Aspose.PDF - PDF to DOCX conversion issues

When using the Aspose.PDF free converter at Convert PDF | Online and Free our PDF converts to DOCX with a nearly identical layout. However, when we attempt to convert using C# on .NET Core in Debian Linux the conversion is missing some of the signature lines and one page is jumbled. Can you help me understand what may be different about the Aspose online conversion tool and our .NET installation to help us achieve similar results?

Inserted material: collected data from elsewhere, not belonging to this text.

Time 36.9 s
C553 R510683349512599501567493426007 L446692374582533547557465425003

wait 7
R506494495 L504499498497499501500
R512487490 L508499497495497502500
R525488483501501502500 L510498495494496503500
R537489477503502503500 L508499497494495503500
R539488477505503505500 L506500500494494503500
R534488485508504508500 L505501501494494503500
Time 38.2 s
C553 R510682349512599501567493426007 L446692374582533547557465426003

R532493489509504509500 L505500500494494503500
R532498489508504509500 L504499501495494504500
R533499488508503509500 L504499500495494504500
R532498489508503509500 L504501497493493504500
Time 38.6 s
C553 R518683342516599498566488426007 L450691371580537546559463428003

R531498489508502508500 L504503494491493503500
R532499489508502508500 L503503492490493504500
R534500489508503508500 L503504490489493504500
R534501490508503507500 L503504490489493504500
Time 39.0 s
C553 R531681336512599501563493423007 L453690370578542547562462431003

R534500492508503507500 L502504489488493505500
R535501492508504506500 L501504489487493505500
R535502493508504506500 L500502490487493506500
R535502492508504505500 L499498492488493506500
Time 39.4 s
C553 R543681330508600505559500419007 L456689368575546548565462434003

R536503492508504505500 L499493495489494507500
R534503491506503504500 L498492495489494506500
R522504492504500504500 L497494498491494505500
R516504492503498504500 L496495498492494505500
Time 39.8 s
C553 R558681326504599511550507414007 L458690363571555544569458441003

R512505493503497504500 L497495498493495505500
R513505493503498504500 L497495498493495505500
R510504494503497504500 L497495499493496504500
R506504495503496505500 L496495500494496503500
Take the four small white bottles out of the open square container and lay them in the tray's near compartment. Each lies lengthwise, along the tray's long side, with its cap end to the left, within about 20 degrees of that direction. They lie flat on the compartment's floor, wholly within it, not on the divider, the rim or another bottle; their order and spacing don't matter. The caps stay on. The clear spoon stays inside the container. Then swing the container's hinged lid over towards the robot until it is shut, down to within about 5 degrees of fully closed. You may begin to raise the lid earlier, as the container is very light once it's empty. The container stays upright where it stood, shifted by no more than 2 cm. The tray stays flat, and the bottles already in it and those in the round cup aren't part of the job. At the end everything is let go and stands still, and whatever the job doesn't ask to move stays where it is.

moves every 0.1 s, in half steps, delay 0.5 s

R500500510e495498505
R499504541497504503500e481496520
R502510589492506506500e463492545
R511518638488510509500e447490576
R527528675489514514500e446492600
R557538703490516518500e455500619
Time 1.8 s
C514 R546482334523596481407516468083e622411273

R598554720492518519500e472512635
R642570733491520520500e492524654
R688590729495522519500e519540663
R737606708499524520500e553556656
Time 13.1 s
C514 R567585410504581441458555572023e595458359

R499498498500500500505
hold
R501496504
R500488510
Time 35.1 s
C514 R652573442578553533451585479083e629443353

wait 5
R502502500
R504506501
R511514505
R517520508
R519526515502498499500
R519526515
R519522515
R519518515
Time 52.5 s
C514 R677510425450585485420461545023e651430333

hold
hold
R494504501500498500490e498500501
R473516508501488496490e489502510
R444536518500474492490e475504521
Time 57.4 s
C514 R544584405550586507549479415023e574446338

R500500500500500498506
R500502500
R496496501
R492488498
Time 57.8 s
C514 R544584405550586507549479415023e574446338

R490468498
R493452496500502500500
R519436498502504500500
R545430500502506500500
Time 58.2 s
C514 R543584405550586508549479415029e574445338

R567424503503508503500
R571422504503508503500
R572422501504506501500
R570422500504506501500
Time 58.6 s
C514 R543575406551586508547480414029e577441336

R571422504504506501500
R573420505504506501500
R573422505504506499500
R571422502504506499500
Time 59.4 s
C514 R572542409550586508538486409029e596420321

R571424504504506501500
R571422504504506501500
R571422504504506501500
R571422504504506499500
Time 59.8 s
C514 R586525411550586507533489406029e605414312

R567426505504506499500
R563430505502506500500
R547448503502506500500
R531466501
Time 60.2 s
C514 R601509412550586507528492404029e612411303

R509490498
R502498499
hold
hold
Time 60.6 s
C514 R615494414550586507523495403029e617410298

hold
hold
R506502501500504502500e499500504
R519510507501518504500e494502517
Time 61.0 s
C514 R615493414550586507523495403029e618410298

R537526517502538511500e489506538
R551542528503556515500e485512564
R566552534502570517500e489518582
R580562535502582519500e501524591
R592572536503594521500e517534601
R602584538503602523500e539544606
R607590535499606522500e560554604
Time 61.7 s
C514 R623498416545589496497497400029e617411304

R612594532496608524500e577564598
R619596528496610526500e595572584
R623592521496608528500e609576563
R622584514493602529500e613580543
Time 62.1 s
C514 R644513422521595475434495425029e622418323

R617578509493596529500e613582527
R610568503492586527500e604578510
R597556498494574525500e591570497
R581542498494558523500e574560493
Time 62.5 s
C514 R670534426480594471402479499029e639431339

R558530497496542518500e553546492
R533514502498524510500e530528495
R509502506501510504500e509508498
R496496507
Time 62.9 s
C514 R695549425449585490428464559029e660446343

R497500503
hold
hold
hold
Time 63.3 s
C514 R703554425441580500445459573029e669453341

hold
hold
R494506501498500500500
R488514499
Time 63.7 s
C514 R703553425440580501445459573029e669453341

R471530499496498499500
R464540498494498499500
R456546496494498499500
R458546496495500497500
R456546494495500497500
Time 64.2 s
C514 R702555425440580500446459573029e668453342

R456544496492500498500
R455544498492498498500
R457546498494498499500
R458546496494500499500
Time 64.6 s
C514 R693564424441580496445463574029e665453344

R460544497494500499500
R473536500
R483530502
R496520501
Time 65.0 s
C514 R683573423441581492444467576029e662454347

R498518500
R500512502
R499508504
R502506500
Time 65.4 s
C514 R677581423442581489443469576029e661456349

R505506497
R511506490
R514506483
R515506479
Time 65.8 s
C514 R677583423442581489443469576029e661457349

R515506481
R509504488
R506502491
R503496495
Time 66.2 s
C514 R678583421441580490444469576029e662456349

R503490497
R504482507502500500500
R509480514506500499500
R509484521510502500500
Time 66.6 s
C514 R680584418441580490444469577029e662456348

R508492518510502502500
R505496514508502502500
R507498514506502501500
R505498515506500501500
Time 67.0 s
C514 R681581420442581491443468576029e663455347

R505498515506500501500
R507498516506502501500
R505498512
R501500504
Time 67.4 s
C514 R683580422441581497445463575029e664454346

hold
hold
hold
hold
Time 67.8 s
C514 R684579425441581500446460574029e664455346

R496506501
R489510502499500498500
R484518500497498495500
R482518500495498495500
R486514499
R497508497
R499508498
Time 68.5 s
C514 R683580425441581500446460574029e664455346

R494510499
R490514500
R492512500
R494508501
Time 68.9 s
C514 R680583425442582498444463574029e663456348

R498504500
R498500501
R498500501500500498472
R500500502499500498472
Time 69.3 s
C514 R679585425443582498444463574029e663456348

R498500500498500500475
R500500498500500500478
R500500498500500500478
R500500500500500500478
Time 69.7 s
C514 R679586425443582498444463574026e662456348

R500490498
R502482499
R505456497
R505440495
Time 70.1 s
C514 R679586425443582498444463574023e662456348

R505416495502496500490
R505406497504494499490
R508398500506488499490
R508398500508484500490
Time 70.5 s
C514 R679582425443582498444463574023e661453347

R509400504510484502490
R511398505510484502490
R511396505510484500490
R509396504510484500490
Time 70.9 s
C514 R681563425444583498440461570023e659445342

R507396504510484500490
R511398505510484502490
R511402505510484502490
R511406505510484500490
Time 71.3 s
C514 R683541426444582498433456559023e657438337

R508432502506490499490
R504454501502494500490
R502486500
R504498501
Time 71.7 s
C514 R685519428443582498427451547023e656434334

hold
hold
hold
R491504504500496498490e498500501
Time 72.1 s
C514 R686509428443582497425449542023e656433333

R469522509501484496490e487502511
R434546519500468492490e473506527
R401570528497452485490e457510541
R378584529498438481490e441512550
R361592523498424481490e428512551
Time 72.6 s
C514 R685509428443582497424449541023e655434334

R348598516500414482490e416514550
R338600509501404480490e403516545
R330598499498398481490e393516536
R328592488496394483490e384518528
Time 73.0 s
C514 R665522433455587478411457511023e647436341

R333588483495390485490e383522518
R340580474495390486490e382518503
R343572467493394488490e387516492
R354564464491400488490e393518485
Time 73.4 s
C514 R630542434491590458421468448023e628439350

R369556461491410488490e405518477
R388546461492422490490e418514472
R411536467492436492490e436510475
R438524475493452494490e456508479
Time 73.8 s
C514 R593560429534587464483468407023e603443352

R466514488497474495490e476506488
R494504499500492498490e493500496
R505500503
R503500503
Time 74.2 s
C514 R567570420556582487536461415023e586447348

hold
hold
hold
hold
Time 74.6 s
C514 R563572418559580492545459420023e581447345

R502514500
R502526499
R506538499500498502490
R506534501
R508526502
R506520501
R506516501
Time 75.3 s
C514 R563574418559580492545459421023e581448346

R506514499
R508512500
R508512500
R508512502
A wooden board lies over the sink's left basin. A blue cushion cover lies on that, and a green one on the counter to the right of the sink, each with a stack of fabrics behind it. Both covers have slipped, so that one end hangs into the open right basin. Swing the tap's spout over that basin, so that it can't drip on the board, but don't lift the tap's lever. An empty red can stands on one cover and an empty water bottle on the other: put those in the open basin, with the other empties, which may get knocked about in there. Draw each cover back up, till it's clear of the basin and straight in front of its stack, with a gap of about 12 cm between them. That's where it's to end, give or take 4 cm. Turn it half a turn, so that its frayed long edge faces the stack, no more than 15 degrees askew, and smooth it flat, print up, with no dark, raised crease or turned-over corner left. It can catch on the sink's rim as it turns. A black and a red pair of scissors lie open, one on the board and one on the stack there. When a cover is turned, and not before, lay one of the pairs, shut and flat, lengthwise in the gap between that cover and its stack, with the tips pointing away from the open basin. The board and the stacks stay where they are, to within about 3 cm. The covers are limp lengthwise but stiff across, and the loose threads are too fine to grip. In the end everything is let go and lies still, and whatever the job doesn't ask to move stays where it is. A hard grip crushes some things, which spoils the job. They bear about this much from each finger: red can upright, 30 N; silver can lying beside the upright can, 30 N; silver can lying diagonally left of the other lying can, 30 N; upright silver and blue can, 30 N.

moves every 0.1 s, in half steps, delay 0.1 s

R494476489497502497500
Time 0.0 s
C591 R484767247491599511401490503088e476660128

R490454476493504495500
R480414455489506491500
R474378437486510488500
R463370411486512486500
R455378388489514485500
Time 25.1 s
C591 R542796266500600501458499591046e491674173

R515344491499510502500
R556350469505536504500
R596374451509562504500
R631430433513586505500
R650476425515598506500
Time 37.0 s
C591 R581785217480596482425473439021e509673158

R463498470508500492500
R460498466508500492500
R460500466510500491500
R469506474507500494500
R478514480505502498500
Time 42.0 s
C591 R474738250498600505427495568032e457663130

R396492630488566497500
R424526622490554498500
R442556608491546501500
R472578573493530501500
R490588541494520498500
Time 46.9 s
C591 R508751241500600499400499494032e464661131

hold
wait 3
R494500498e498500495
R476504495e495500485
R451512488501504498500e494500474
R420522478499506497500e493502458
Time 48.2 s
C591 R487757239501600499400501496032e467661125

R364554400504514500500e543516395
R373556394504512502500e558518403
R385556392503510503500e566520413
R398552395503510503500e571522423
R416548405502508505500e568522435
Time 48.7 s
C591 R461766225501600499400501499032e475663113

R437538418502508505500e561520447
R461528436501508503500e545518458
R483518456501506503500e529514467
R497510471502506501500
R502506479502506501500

Original PDF document: original.pdf (278.7 KB)

DOCX received from Aspose online conversion (nearly identical):

DOCX received from Aspose.PDF C# on .NET Core (broken content):

Our .csproj file looks like:

<Project Sdk="Microsoft.NET.Sdk">

  <PropertyGroup>
    <OutputType>Exe</OutputType>
    <TargetFramework>netcoreapp3.1</TargetFramework>
    <RuntimeIdentifiers>win10-x64;osx.10.12-x64;debian.10-x64;linux-x64</RuntimeIdentifiers>
    <TargetLatestRuntimePatch>true</TargetLatestRuntimePatch>
  </PropertyGroup>

  <ItemGroup>
    <PackageReference Include="Aspose.PDF" Version="21.7.0" />
    <PackageReference Include="Aspose.Words" Version="21.8.0" />
    <PackageReference Include="SkiaSharp" Version="2.80.3" />
    <PackageReference Include="SkiaSharp.NativeAssets.Linux" Version="2.80.3" />
    <PackageReference Include="System.Collections" Version="4.3.0" />
    <PackageReference Include="System.Diagnostics.Debug" Version="4.3.0" />
    <PackageReference Include="System.IO.FileSystem.Primitives" Version="4.3.0" />
    <PackageReference Include="System.Runtime.Extensions" Version="4.3.0" />
    <PackageReference Include="System.Runtime.InteropServices" Version="4.3.0" />
  </ItemGroup>

</Project>

We’ve tried using both versions of the code samples at Convert PDF to Microsoft Word Documents in Java|Aspose.PDF for Java. Our latest C# implementation looks like:

public static void PDFToWord(string sourceUri, string destUri)
{
    if (File.Exists(@sourceUri))
    {
        var pdfDoc = new Aspose.Pdf.Document(sourceUri);

        Aspose.Pdf.DocSaveOptions saveOptions = new Aspose.Pdf.DocSaveOptions();
        saveOptions.Format = Aspose.Pdf.DocSaveOptions.DocFormat.DocX;
        saveOptions.Mode = Aspose.Pdf.DocSaveOptions.RecognitionMode.Flow;
        saveOptions.RecognizeBullets = true;

        pdfDoc.Save(Path.GetFullPath(destUri), saveOptions);
    }
    else
    {
        Console.Error.WriteLine("Unable to find file");
        Environment.ExitCode = 1;
    }
}

original.pdf (279 KB)
converted-aspose.app.docx (24.6 KB)
converted-NET-core.docx (36.2 KB)

@josh.kersey

I can reproduce that the signatures of Amy Winters are missing on Page 2 but can you please share a snapshot of the jumbled page so that we may proceed further with investigation on our end.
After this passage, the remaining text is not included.